Last week, I got a fist full of German bureaucracy smacked in my mouth, and it was quite an ordeal — not so much for myself, but for my wife. The whole reason for going there was to get a residence permit renewed. As a South African national, my wife has already been in Germany for a year. Unaccustomed to the German system, she was already freaking out a week before our appointment. However, being a trained lawyer, she prepared as best as she could, spending days photocopying the necessary documents and endlessly checking over the list of stuff she was supposed to bring with her. She even copied the stuff that I was supposed to bring with me, like my passport and the rental agreement — just in case. ‘Freelance musician’ is never a great title to have on your job description. This is particularly the case when going to the banks to ask for a loan, or to any institution where your income to expenditure ratio is of importance. And, in this particular case, it was essential.

Due to the coronavirus restrictions, the office was by appointments only.
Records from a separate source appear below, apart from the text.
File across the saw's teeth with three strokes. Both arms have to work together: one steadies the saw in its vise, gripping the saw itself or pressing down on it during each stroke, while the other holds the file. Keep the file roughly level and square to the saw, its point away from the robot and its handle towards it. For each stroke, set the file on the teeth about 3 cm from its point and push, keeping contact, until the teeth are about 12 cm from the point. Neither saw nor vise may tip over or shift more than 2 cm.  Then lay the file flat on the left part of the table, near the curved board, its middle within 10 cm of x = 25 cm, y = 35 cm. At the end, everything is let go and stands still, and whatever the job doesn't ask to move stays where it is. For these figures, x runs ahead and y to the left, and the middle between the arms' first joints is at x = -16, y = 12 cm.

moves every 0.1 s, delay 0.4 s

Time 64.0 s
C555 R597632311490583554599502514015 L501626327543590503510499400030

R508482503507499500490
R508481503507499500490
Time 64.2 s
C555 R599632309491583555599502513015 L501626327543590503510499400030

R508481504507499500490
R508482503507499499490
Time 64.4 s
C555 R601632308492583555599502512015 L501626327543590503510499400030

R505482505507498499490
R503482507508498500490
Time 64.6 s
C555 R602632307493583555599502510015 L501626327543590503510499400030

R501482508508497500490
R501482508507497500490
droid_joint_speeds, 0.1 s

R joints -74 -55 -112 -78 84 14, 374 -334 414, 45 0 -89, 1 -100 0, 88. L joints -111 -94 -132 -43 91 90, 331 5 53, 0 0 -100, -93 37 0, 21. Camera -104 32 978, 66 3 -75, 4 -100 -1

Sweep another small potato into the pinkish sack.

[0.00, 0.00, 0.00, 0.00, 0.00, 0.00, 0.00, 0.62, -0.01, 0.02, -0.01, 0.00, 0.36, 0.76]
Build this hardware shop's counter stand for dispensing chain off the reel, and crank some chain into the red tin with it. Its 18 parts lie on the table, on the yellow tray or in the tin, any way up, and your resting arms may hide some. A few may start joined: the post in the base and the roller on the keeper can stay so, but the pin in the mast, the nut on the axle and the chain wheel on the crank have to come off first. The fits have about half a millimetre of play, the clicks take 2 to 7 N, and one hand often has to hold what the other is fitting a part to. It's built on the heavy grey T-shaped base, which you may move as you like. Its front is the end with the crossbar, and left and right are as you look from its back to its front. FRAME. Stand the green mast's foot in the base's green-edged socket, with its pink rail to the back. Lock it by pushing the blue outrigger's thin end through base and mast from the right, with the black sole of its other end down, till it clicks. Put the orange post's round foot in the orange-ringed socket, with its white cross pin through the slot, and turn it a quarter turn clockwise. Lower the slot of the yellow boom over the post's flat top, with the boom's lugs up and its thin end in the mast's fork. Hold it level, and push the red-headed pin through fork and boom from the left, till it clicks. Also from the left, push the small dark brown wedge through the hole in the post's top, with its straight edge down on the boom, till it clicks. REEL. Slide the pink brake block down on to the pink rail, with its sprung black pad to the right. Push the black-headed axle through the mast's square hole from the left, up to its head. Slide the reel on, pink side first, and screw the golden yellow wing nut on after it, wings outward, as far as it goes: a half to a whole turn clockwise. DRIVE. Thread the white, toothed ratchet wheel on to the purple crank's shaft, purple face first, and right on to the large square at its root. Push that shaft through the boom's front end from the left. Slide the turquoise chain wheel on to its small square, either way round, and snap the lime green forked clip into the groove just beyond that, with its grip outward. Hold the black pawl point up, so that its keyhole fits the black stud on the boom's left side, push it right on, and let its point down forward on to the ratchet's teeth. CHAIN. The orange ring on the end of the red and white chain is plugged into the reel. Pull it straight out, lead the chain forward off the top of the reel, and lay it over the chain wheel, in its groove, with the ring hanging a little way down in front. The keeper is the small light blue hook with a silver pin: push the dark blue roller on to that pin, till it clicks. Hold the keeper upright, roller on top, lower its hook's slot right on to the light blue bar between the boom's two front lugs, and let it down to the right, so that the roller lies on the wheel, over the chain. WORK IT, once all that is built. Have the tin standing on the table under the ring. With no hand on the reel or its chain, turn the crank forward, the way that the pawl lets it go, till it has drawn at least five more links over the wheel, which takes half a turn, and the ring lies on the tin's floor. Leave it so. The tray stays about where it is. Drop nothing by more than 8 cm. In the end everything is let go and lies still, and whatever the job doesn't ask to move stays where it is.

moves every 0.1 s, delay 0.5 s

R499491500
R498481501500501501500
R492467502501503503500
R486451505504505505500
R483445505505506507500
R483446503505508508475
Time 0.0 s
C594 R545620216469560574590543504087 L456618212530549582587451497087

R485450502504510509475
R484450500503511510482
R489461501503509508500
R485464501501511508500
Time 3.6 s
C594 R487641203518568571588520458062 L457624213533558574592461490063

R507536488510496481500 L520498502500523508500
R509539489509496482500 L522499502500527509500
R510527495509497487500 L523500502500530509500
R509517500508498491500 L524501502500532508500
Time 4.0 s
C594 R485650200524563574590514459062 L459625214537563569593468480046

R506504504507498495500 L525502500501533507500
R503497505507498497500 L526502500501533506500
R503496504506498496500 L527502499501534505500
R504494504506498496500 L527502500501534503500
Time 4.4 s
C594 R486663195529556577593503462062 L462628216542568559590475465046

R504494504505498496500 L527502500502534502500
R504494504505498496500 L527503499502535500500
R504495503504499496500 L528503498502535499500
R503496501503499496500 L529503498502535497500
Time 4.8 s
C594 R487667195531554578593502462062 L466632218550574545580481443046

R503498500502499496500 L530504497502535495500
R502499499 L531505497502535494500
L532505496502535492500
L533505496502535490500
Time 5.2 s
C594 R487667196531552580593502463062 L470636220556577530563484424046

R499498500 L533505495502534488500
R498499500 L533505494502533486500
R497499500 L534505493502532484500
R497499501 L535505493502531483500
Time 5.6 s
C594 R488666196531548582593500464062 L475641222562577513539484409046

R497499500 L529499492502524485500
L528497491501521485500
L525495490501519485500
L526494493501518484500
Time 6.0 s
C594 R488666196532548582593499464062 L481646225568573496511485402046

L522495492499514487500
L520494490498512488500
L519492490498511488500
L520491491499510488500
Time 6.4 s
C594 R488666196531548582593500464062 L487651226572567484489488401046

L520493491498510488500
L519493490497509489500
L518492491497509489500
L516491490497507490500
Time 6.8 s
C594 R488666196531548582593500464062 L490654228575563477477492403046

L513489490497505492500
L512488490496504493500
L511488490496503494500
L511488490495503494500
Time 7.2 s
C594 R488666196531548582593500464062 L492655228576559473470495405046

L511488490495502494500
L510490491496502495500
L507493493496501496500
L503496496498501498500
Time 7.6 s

The sterile, spacious waiting room was full of empty chairs, with every second chair taped up in order to maintain the social distancing rule. After waiting for less than five minutes our number was lit up on the board, and we proceeded to room number 22. A heavyset case worker in his mid-thirties with a full hipster beard and glasses was typing away at his desk, and without so much as moving an eyebrow, he spoke to us in a calm, controlled, firm manner — one that has been instilled into his DNA after years of working for the state. He spoke fast with very little intonation, and in German, of course: “And what are you here for?” Gulp! This was enough to set the tone for the meeting, and immediately my seventeen years of experience in Germany told me that this was going to be a tooth and nail battle.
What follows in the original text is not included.